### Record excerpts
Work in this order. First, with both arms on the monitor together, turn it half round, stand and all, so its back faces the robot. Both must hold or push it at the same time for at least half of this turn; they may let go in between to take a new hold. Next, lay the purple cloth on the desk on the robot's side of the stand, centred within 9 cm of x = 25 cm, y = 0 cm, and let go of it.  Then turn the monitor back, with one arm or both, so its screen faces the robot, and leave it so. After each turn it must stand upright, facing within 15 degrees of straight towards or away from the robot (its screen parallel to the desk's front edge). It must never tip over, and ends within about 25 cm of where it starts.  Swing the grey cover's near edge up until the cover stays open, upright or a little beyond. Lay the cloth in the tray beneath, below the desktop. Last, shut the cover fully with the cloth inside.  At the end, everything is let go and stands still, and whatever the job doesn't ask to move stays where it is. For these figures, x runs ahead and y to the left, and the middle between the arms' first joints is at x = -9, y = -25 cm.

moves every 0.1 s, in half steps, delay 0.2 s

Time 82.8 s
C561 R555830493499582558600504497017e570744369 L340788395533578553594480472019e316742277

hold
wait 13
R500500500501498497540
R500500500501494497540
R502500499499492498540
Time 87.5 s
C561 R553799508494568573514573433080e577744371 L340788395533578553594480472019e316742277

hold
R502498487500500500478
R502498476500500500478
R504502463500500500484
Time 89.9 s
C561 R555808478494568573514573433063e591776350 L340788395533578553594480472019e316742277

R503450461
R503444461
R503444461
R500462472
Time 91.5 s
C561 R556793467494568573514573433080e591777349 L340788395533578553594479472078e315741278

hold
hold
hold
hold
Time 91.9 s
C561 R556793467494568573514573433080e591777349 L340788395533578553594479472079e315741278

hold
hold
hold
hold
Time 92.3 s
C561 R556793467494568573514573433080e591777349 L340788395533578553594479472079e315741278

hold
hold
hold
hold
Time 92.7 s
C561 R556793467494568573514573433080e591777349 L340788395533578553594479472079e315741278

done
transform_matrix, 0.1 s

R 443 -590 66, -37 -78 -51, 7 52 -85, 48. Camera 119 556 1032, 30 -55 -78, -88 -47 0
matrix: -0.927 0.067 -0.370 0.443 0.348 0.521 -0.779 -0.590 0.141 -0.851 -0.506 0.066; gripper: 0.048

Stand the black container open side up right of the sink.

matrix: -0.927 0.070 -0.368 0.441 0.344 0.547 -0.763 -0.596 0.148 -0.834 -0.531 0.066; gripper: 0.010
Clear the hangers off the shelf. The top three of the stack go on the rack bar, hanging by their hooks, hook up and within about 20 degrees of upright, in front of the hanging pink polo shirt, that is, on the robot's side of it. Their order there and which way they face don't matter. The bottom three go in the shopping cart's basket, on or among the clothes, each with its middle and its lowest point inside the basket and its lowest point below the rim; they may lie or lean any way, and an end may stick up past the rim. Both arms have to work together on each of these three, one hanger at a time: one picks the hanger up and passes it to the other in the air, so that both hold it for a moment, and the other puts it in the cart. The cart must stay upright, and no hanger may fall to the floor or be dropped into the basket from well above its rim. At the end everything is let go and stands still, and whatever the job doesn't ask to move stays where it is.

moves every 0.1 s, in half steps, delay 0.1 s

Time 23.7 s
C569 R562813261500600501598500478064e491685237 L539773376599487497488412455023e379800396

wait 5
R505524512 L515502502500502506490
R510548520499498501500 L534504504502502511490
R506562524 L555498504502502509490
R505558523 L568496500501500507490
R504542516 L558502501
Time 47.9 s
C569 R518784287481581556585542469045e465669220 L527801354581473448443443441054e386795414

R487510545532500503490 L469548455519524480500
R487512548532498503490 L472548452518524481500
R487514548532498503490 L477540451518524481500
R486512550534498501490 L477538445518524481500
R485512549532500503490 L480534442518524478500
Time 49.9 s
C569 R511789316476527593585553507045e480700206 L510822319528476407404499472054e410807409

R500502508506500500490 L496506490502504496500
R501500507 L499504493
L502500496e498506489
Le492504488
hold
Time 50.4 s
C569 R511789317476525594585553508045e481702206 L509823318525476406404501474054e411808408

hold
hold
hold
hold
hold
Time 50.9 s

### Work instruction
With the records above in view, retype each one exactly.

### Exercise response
Work in this order. First, with both arms on the monitor together, turn it half round, stand and all, so its back faces the robot. Both must hold or push it at the same time for at least half of this turn; they may let go in between to take a new hold. Next, lay the purple cloth on the desk on the robot's side of the stand, centred within 9 cm of x = 25 cm, y = 0 cm, and let go of it.  Then turn the monitor back, with one arm or both, so its screen faces the robot, and leave it so. After each turn it must stand upright, facing within 15 degrees of straight towards or away from the robot (its screen parallel to the desk's front edge). It must never tip over, and ends within about 25 cm of where it starts.  Swing the grey cover's near edge up until the cover stays open, upright or a little beyond. Lay the cloth in the tray beneath, below the desktop. Last, shut the cover fully with the cloth inside.  At the end, everything is let go and stands still, and whatever the job doesn't ask to move stays where it is. For these figures, x runs ahead and y to the left, and the middle between the arms' first joints is at x = -9, y = -25 cm.

moves every 0.1 s, in half steps, delay 0.2 s

Time 82.8 s
C561 R555830493499582558600504497017e570744369 L340788395533578553594480472019e316742277

hold
wait 13
R500500500501498497540
R500500500501494497540
R502500499499492498540
Time 87.5 s
C561 R553799508494568573514573433080e577744371 L340788395533578553594480472019e316742277

hold
R502498487500500500478
R502498476500500500478
R504502463500500500484
Time 89.9 s
C561 R555808478494568573514573433063e591776350 L340788395533578553594480472019e316742277

R503450461
R503444461
R503444461
R500462472
Time 91.5 s
C561 R556793467494568573514573433080e591777349 L340788395533578553594479472078e315741278

hold
hold
hold
hold
Time 91.9 s
C561 R556793467494568573514573433080e591777349 L340788395533578553594479472079e315741278

hold
hold
hold
hold
Time 92.3 s
C561 R556793467494568573514573433080e591777349 L340788395533578553594479472079e315741278

hold
hold
hold
hold
Time 92.7 s
C561 R556793467494568573514573433080e591777349 L340788395533578553594479472079e315741278

done
transform_matrix, 0.1 s

R 443 -590 66, -37 -78 -51, 7 52 -85, 48. Camera 119 556 1032, 30 -55 -78, -88 -47 0
matrix: -0.927 0.067 -0.370 0.443 0.348 0.521 -0.779 -0.590 0.141 -0.851 -0.506 0.066; gripper: 0.048

Stand the black container open side up right of the sink.

matrix: -0.927 0.070 -0.368 0.441 0.344 0.547 -0.763 -0.596 0.148 -0.834 -0.531 0.066; gripper: 0.010
Clear the hangers off the shelf. The top three of the stack go on the rack bar, hanging by their hooks, hook up and within about 20 degrees of upright, in front of the hanging pink polo shirt, that is, on the robot's side of it. Their order there and which way they face don't matter. The bottom three go in the shopping cart's basket, on or among the clothes, each with its middle and its lowest point inside the basket and its lowest point below the rim; they may lie or lean any way, and an end may stick up past the rim. Both arms have to work together on each of these three, one hanger at a time: one picks the hanger up and passes it to the other in the air, so that both hold it for a moment, and the other puts it in the cart. The cart must stay upright, and no hanger may fall to the floor or be dropped into the basket from well above its rim. At the end everything is let go and stands still, and whatever the job doesn't ask to move stays where it is.

moves every 0.1 s, in half steps, delay 0.1 s

Time 23.7 s
C569 R562813261500600501598500478064e491685237 L539773376599487497488412455023e379800396

wait 5
R505524512 L515502502500502506490
R510548520499498501500 L534504504502502511490
R506562524 L555498504502502509490
R505558523 L568496500501500507490
R504542516 L558502501
Time 47.9 s
C569 R518784287481581556585542469045e465669220 L527801354581473448443443441054e386795414

R487510545532500503490 L469548455519524480500
R487512548532498503490 L472548452518524481500
R487514548532498503490 L477540451518524481500
R486512550534498501490 L477538445518524481500
R485512549532500503490 L480534442518524478500
Time 49.9 s
C569 R511789316476527593585553507045e480700206 L510822319528476407404499472054e410807409

R500502508506500500490 L496506490502504496500
R501500507 L499504493
L502500496e498506489
Le492504488
hold
Time 50.4 s
C569 R511789317476525594585553508045e481702206 L509823318525476406404501474054e411808408

hold
hold
hold
hold
hold
Time 50.9 s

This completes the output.